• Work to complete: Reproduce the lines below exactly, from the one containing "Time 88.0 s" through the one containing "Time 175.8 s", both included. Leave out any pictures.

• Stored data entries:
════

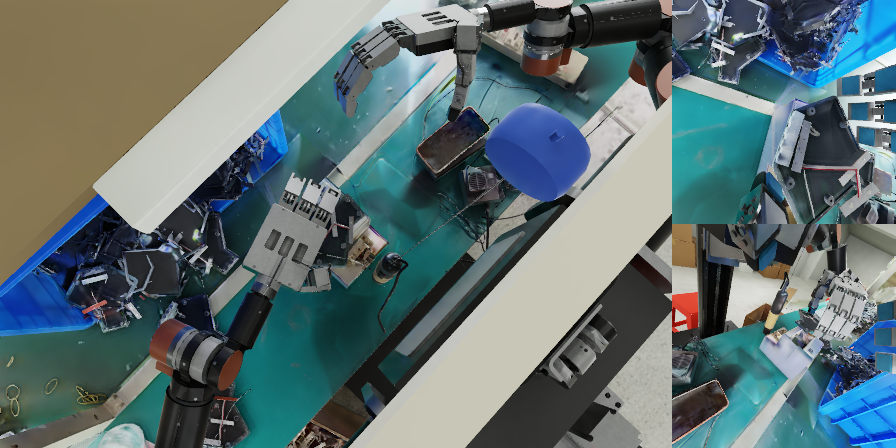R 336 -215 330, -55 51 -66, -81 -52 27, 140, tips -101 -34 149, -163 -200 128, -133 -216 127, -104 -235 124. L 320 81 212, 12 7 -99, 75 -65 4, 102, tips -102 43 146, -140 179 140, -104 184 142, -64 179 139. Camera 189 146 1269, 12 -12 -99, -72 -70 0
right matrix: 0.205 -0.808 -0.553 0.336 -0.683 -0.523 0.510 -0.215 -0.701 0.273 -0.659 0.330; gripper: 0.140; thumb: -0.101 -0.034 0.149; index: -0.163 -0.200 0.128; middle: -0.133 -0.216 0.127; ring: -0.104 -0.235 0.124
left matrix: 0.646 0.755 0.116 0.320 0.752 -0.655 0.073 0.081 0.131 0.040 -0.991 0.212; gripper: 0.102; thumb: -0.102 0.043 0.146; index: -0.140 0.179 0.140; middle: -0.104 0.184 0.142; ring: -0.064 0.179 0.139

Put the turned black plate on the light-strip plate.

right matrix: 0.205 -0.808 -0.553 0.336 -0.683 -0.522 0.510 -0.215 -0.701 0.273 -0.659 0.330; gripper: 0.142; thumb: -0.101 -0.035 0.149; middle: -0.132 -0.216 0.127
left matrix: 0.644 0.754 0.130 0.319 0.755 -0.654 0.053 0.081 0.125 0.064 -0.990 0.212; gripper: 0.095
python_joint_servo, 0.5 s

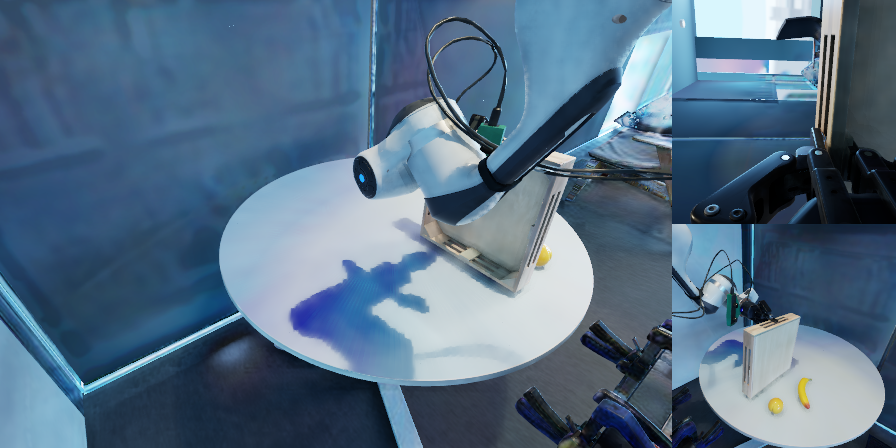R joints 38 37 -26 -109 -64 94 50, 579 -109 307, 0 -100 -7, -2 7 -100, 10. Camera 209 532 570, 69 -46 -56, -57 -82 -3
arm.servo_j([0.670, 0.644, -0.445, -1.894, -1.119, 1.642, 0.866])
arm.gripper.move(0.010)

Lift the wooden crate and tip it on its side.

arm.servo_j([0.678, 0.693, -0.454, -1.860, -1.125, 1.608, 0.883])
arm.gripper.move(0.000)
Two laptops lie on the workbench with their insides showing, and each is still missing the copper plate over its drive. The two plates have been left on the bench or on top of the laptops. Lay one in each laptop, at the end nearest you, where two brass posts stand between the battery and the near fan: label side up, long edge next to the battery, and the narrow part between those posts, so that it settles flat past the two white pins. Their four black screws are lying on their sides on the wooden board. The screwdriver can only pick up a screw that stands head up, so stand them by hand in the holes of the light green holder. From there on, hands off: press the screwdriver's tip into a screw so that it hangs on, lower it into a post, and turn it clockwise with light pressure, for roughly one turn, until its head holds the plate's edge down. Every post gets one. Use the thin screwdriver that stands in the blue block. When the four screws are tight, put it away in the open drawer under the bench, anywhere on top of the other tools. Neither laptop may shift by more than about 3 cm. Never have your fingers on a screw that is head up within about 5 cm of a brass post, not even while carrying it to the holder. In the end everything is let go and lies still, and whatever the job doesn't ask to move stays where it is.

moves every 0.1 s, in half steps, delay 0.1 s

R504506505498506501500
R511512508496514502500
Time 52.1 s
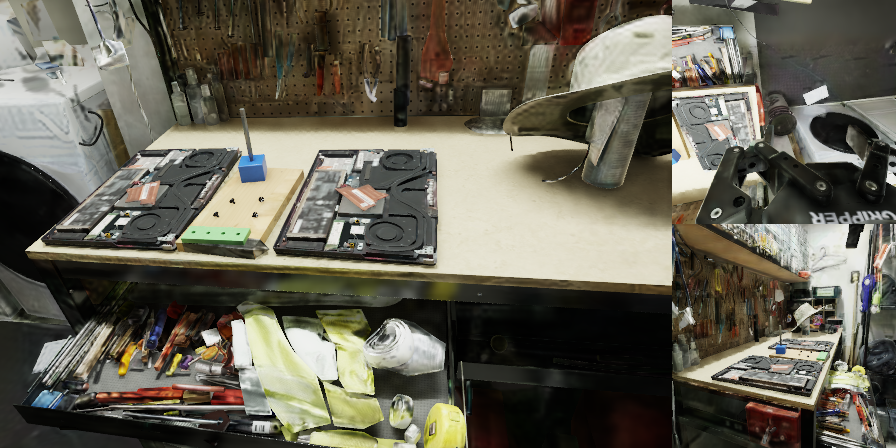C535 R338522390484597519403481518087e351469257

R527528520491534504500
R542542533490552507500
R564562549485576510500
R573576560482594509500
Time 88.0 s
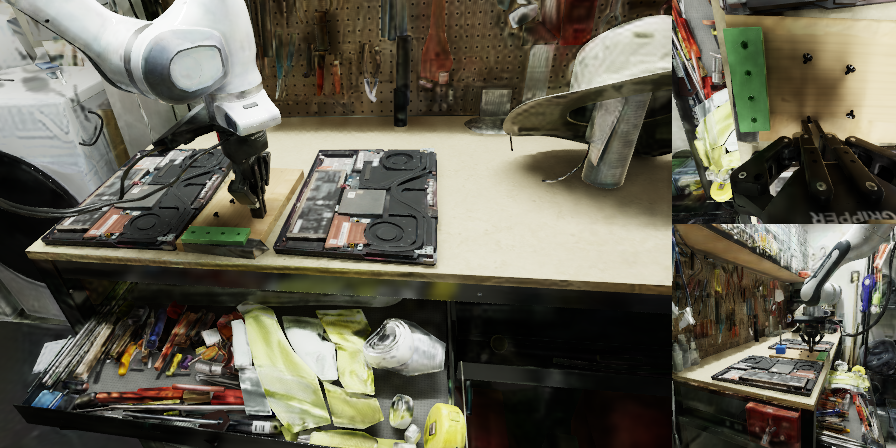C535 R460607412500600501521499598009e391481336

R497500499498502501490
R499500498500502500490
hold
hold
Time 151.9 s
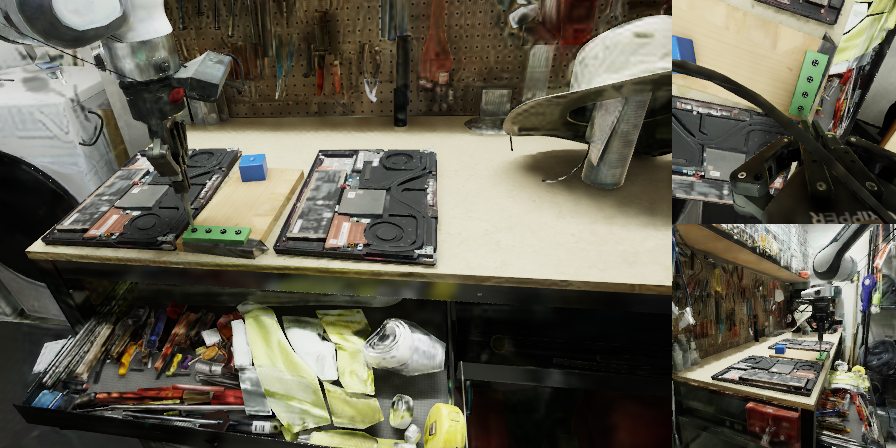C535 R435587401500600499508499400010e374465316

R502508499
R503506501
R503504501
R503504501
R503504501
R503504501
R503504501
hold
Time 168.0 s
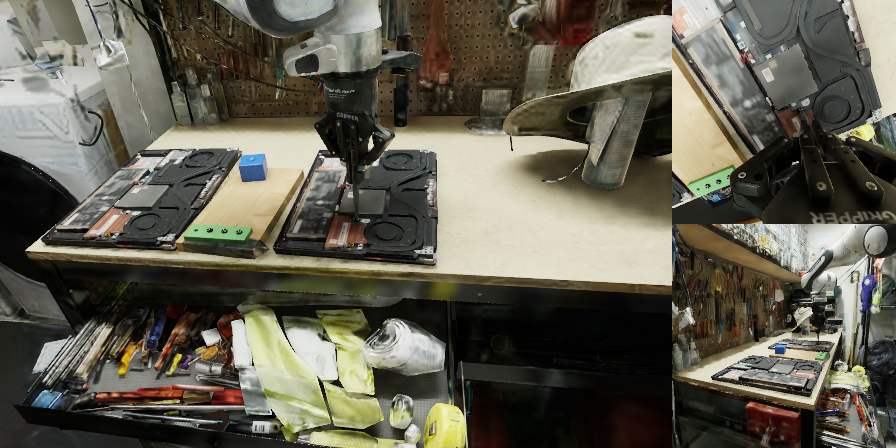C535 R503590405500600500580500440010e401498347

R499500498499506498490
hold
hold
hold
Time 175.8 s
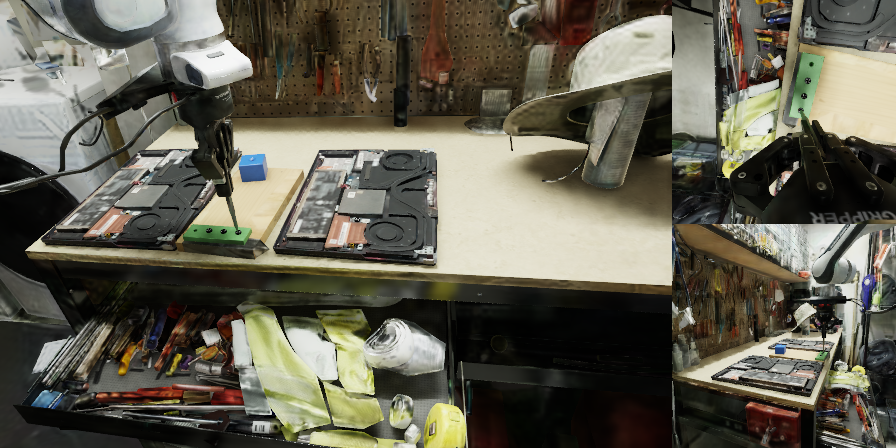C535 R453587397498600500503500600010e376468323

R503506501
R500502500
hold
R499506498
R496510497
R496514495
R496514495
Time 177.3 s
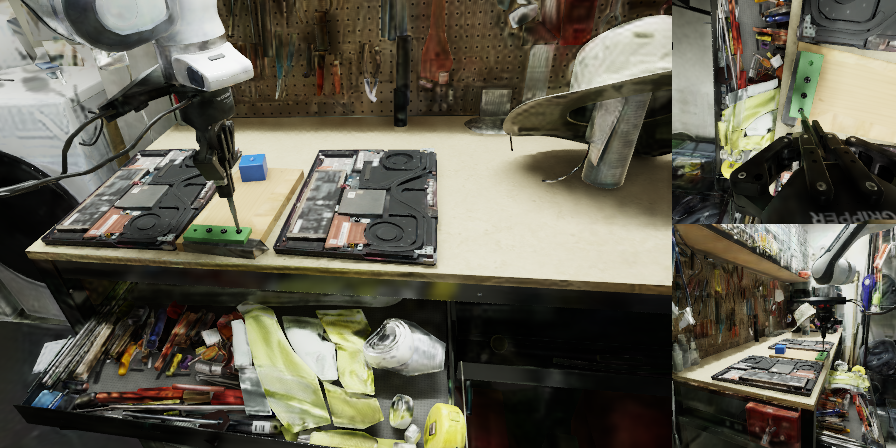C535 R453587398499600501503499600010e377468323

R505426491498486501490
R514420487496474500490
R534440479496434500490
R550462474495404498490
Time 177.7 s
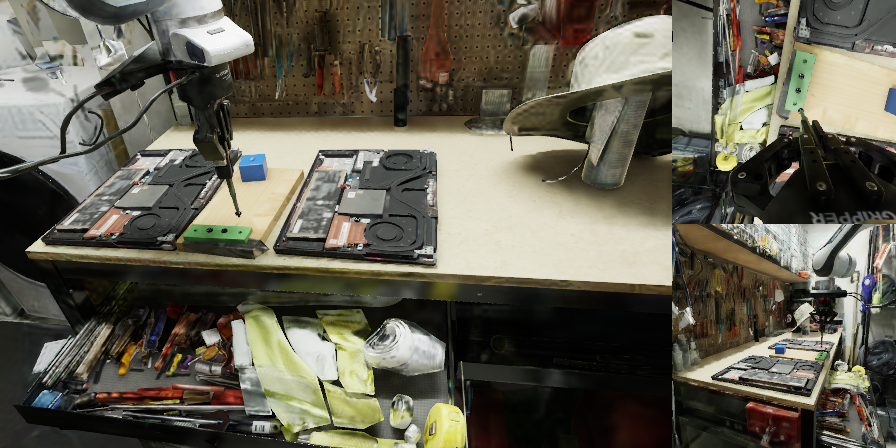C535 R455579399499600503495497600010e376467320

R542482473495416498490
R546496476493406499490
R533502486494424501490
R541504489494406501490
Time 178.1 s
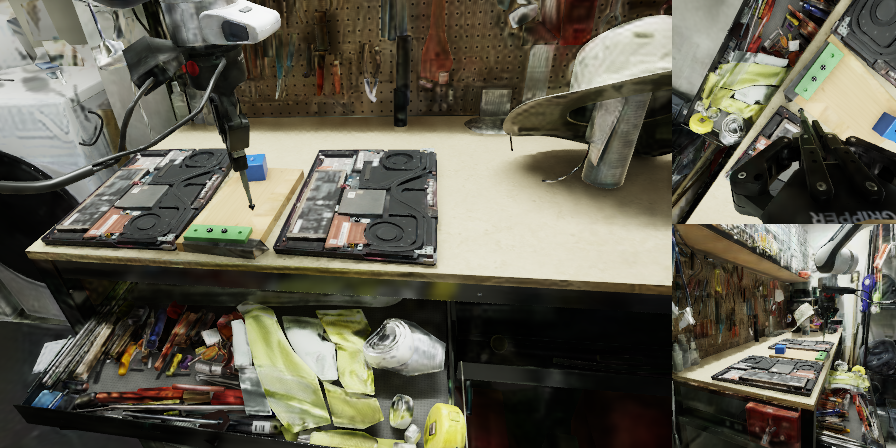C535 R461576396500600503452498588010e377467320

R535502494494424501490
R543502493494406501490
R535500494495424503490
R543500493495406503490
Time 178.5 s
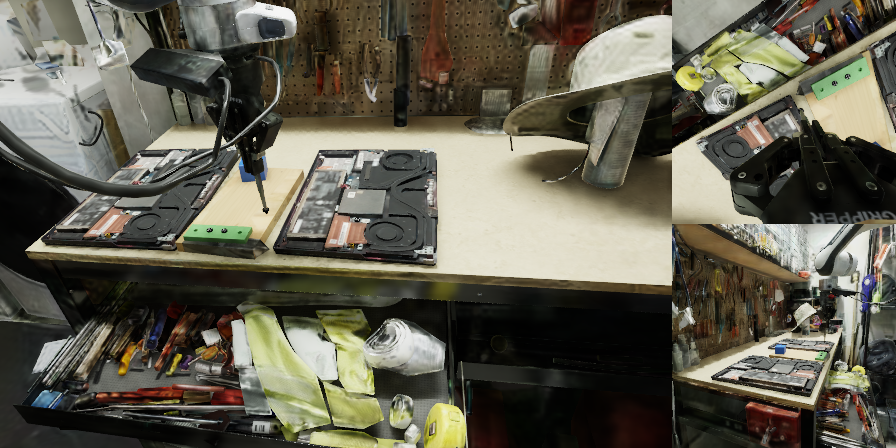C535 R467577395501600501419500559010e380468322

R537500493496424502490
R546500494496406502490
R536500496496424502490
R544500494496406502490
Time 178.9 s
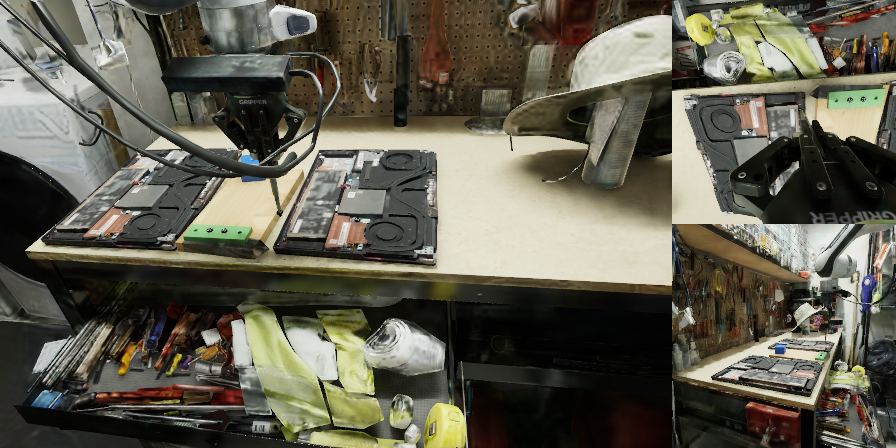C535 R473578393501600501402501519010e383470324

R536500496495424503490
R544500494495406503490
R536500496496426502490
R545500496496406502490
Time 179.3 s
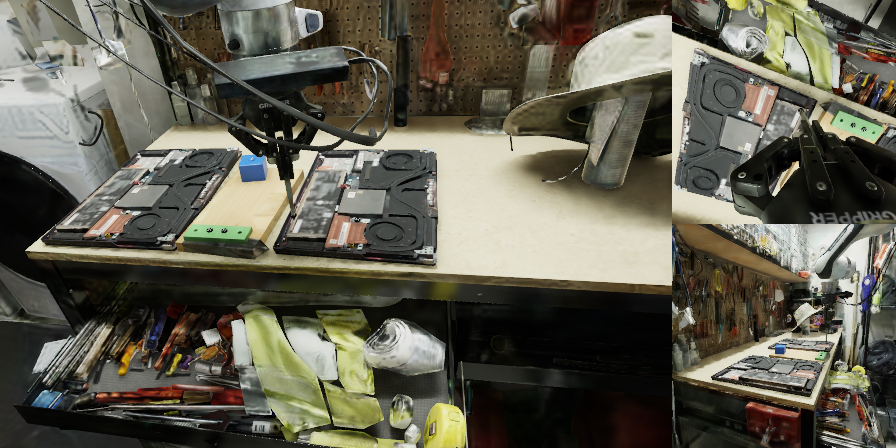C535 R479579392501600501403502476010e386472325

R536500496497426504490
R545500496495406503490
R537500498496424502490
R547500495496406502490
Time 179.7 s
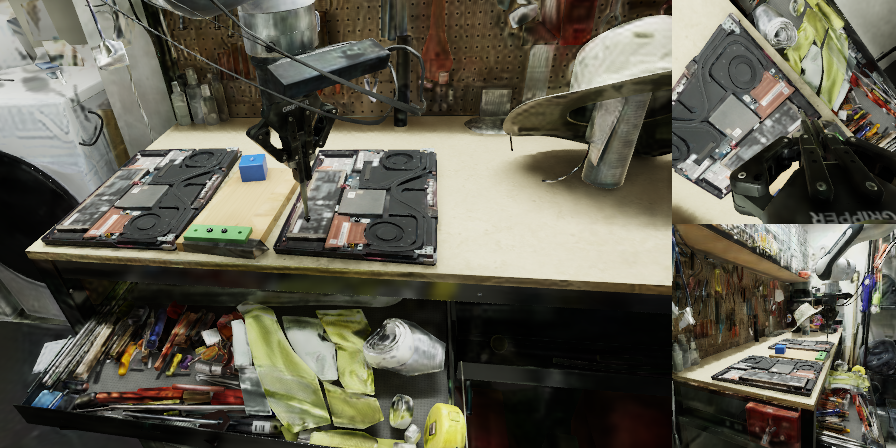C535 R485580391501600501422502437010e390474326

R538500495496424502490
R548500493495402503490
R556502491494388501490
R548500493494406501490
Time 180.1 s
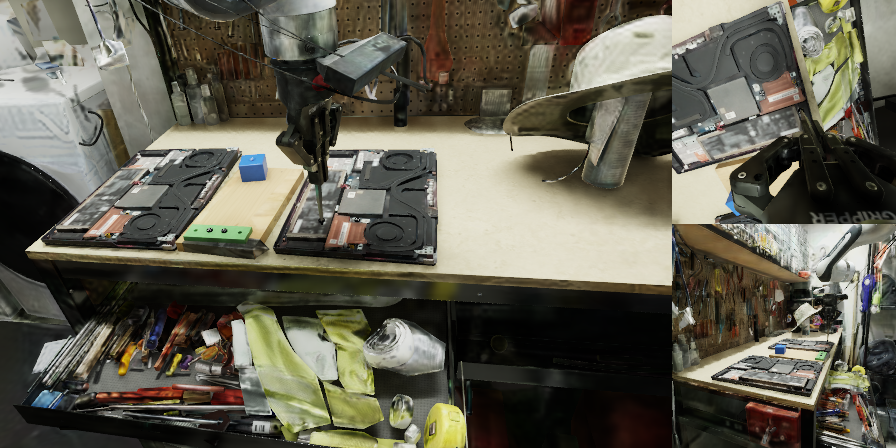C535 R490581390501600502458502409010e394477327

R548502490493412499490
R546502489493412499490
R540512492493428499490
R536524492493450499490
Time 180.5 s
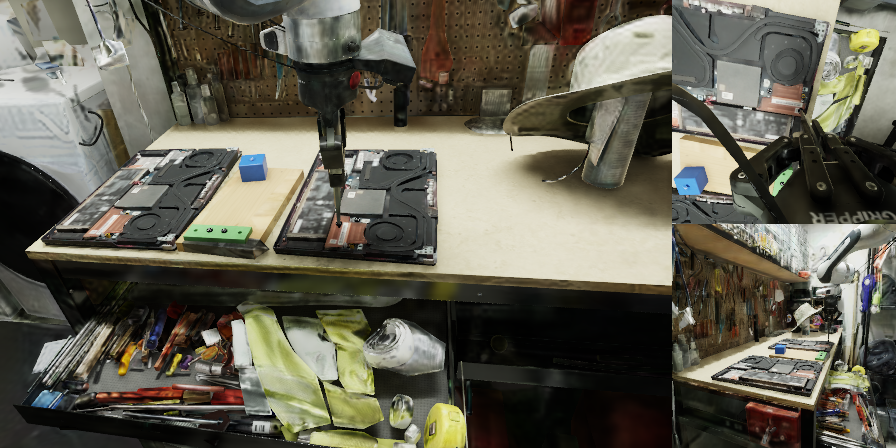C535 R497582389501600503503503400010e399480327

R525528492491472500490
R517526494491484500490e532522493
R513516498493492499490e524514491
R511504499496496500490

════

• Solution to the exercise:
Time 88.0 s
C535 R460607412500600501521499598009e391481336

R497500499498502501490
R499500498500502500490
hold
hold
Time 151.9 s
C535 R435587401500600499508499400010e374465316

R502508499
R503506501
R503504501
R503504501
R503504501
R503504501
R503504501
hold
Time 168.0 s
C535 R503590405500600500580500440010e401498347

R499500498499506498490
hold
hold
hold
Time 175.8 s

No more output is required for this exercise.